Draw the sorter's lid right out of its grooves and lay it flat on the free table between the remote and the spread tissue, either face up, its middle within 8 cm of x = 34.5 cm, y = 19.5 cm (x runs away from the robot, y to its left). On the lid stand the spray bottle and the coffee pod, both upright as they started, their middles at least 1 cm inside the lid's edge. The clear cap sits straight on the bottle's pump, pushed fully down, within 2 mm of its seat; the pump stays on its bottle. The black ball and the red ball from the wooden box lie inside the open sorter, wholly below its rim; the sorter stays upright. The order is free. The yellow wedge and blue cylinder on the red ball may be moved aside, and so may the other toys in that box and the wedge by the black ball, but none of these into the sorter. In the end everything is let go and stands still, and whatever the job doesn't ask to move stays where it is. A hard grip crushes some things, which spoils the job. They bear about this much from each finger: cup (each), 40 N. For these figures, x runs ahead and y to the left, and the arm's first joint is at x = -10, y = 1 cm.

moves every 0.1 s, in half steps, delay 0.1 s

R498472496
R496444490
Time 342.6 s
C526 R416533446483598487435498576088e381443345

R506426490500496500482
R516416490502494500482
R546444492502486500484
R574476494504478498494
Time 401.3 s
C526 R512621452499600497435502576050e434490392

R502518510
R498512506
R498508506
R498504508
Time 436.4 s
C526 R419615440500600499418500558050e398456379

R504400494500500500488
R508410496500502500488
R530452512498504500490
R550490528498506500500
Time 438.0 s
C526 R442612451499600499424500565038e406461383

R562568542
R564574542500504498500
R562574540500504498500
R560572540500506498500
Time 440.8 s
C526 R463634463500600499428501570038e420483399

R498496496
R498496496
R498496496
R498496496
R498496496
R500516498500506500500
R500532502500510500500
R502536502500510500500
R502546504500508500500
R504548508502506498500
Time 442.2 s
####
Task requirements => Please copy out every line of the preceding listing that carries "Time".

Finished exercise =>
Time 342.6 s
Time 401.3 s
Time 436.4 s
Time 438.0 s
Time 440.8 s
Time 442.2 s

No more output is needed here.